The state’s Joint Committee on Finance approved a controversial budget provision Wednesday that would allow the state to use spouse and family assets to pay for costs incurred by a deceased family member who has received Medicaid care.
The provision already passed in the state budget bill, but the state Legislature required the provision to pass the JFC before it could be fully implemented. The committee passed the provision with limited changes in a 10-6, cross-party vote.
Under the provision, the state could use property the deceased individual owned prior to his or her death to pay for the Medicaid-financed care the person received while alive. The state can only take action after both the cared-for individual and his or her spouse dies.
Proponents of the provision argue the state will be able to save taxpayer money by deducting costs directly from the deceased’s assets, instead of relying on taxpayers. Critics say they are concerned the rule will infringe on family’s personal inheritances.
State Rep.
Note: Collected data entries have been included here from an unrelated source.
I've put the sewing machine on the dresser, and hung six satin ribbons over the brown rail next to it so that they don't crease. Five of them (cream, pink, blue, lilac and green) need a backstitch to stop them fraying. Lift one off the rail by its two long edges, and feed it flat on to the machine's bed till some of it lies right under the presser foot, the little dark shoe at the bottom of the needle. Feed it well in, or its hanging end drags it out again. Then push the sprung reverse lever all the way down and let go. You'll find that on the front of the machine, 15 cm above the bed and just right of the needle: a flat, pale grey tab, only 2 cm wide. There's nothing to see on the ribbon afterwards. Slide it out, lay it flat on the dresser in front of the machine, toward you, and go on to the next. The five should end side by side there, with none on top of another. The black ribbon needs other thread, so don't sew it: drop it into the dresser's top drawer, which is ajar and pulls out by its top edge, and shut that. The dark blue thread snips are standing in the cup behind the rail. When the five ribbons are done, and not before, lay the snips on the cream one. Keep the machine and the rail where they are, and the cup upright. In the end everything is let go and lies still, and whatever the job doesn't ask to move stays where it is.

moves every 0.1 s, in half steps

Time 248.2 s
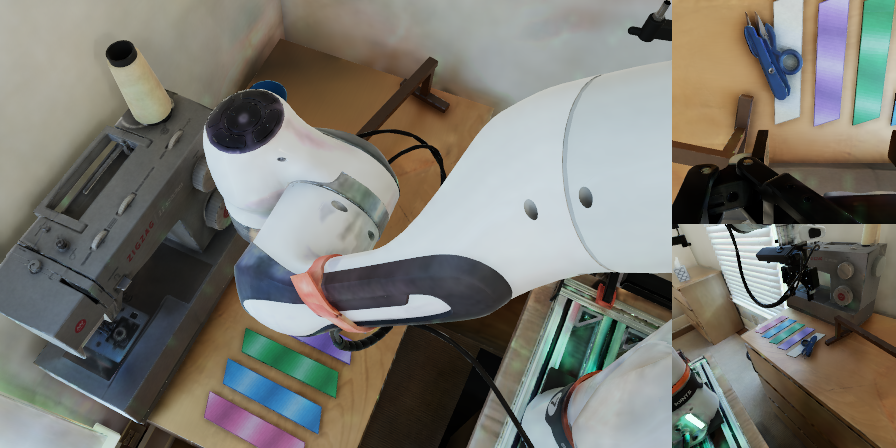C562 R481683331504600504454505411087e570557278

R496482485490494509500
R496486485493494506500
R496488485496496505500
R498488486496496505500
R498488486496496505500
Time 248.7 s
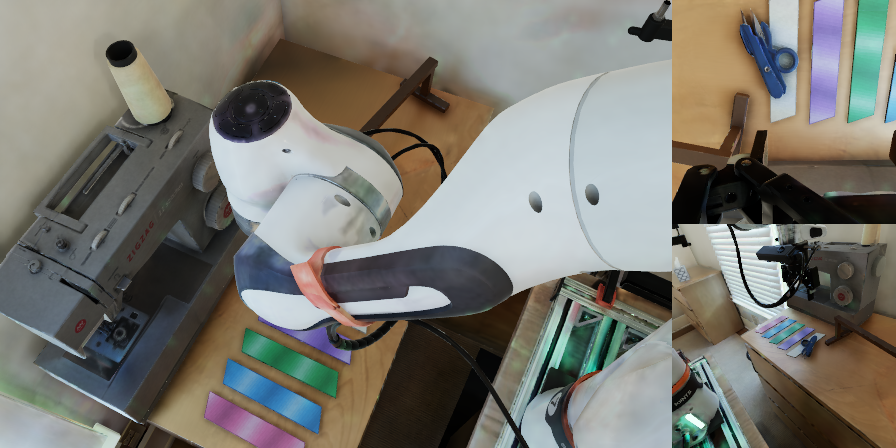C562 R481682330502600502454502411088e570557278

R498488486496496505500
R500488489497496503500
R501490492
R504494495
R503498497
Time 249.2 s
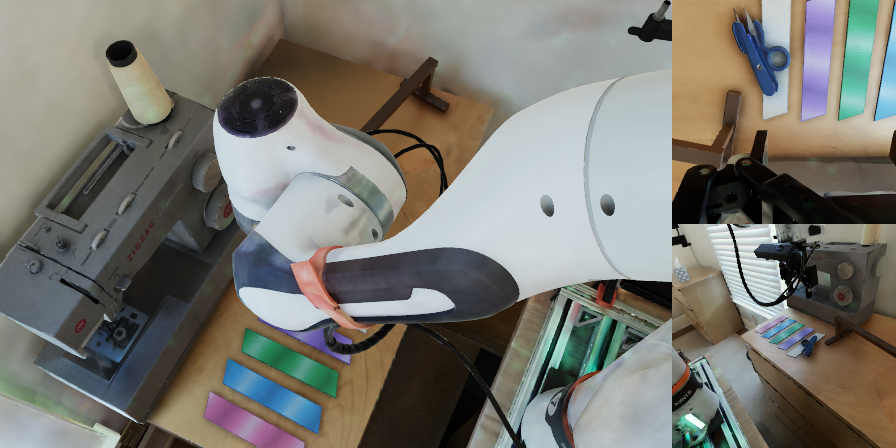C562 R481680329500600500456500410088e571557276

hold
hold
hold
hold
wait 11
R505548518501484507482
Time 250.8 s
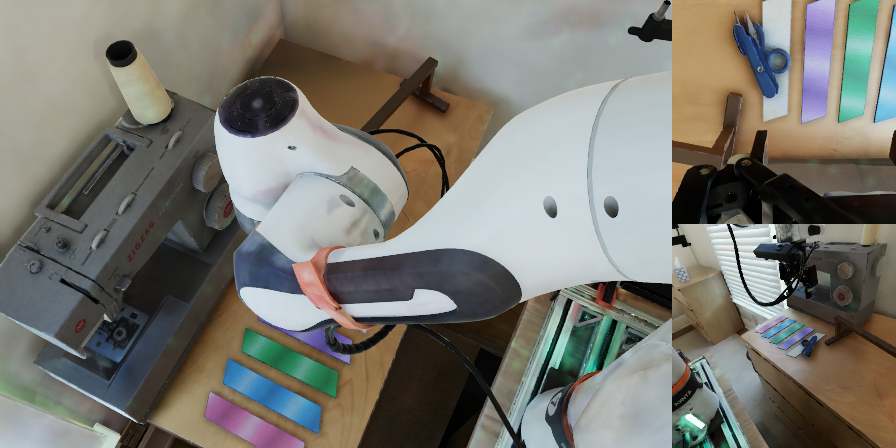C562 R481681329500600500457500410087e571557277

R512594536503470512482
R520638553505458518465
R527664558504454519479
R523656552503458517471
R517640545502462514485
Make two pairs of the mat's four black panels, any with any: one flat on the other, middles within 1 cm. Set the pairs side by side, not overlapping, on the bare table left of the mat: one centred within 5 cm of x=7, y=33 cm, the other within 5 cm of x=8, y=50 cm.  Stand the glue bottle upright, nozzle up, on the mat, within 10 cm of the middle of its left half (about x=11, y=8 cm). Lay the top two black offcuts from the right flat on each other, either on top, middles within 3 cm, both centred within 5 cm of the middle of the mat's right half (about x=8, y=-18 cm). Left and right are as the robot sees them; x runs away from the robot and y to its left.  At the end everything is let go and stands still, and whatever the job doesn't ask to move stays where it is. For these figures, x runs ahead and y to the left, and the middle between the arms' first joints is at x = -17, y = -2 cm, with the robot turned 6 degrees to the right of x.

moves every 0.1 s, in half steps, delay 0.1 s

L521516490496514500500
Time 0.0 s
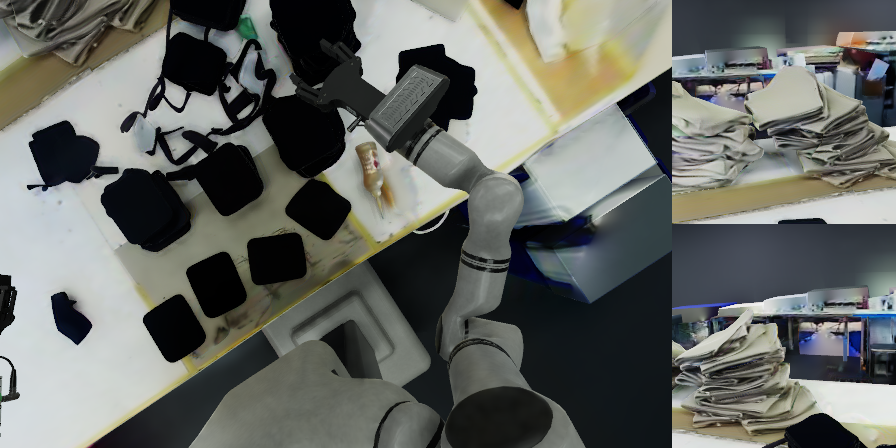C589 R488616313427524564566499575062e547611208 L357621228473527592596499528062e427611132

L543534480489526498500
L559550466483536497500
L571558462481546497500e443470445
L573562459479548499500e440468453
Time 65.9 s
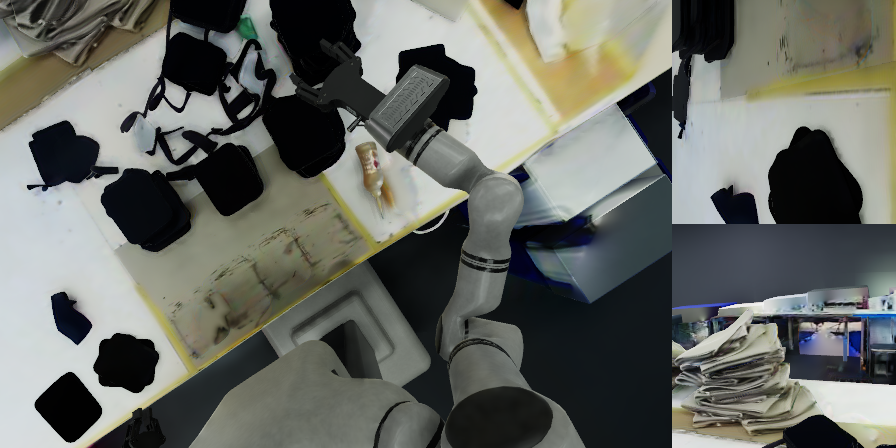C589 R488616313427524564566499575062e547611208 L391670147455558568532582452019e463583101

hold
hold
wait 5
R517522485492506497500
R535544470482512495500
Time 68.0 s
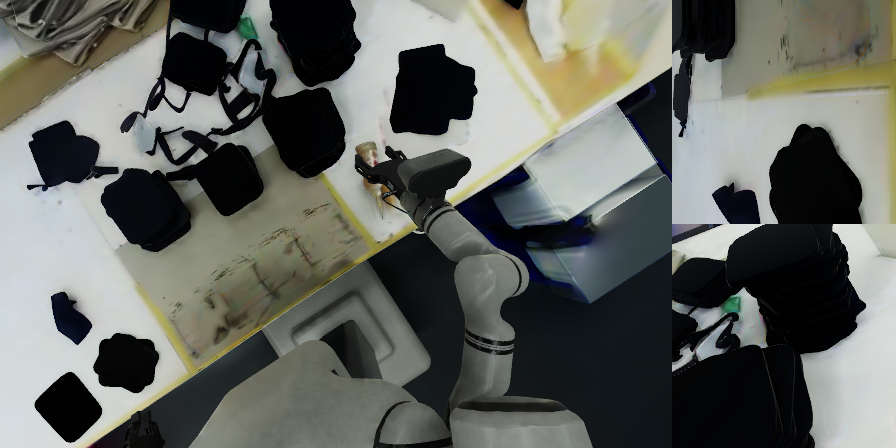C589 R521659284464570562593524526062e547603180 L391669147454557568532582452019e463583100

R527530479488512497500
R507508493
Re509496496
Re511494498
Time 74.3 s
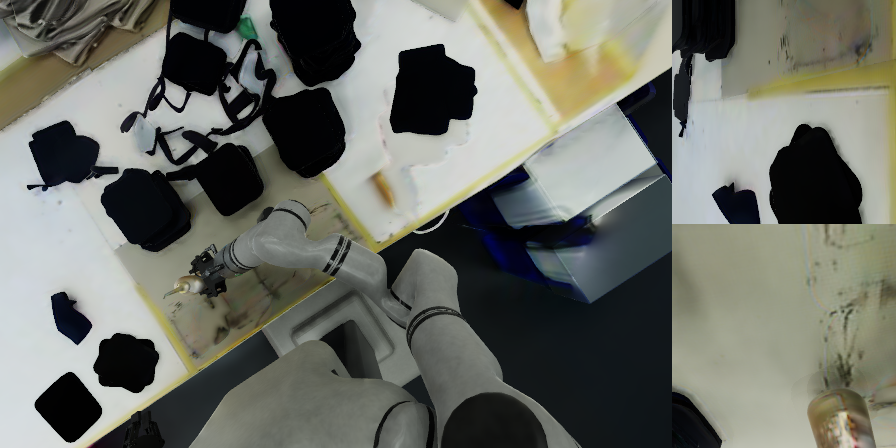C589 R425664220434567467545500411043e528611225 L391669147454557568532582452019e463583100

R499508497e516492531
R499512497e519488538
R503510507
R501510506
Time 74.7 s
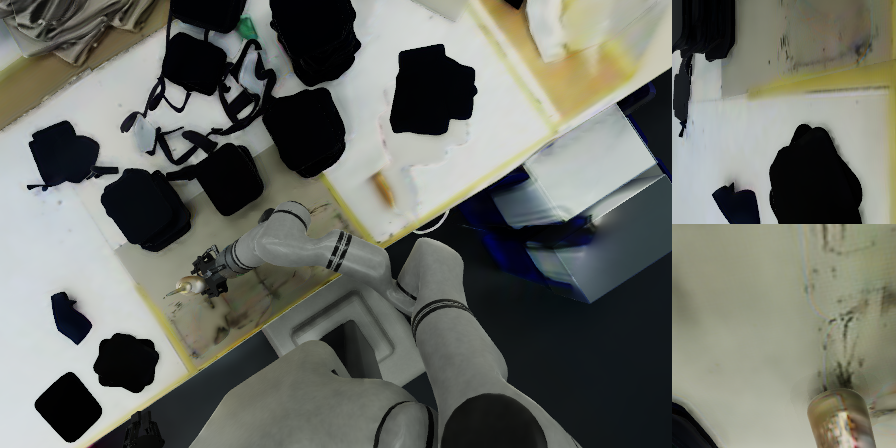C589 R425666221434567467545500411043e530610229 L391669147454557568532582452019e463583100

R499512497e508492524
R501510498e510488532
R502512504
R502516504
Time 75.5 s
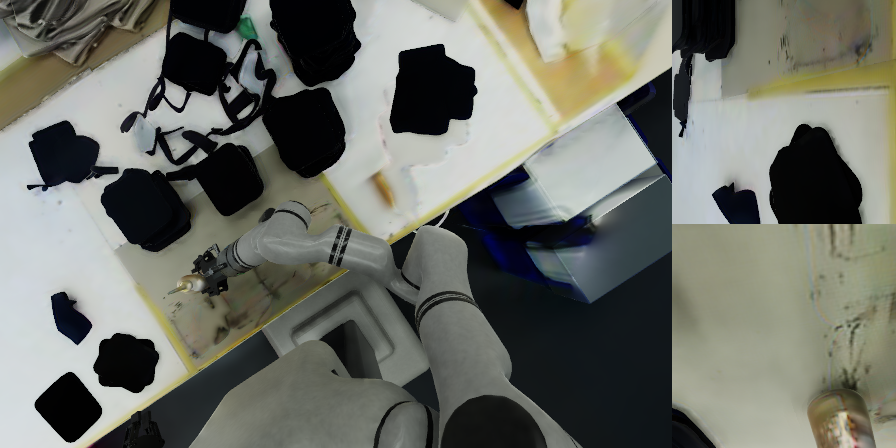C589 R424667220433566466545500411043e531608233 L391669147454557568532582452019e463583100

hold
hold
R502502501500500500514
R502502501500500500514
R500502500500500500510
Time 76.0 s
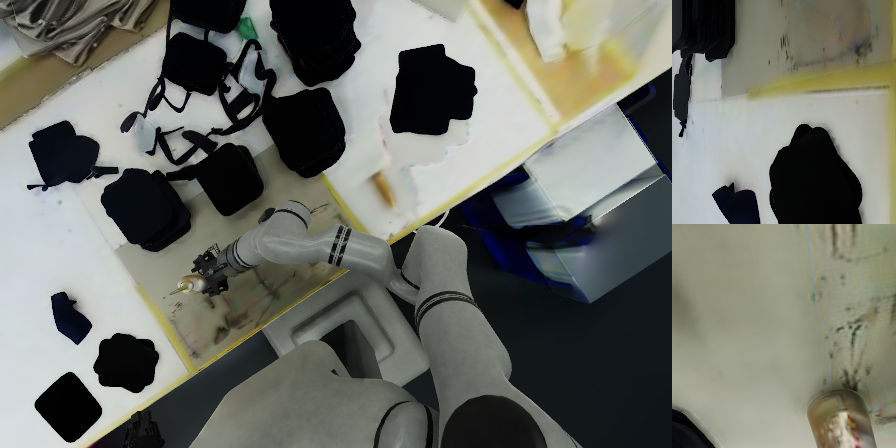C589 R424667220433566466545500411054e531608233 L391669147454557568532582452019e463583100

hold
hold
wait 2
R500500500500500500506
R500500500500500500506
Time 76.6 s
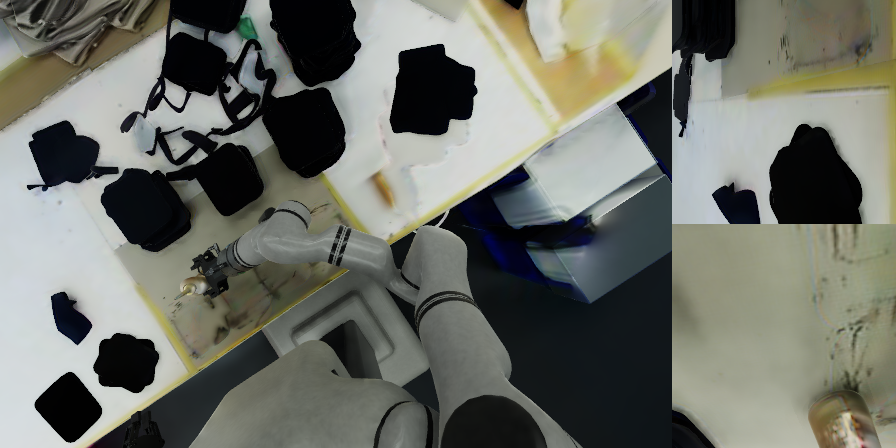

Cory Mason, D-Racine, voted against the rule, saying he has heard from constituents, ranging from family farmers to small business owners, who have said they are concerned about the potential for lost inheritances.
“[The rule] is going to have dire consequences for members of our community,” Mason said.
State Rep. John Nygren, R-Marinette, co-chairs the committee and co-authored the slight changes to the provision, saying he made his decision based on fairness.
“We can’t make [the rule] fair for everyone so they are going to inherit their parents’ assets,” Nygren said. “We’re trying to make it fair for the taxpayer.”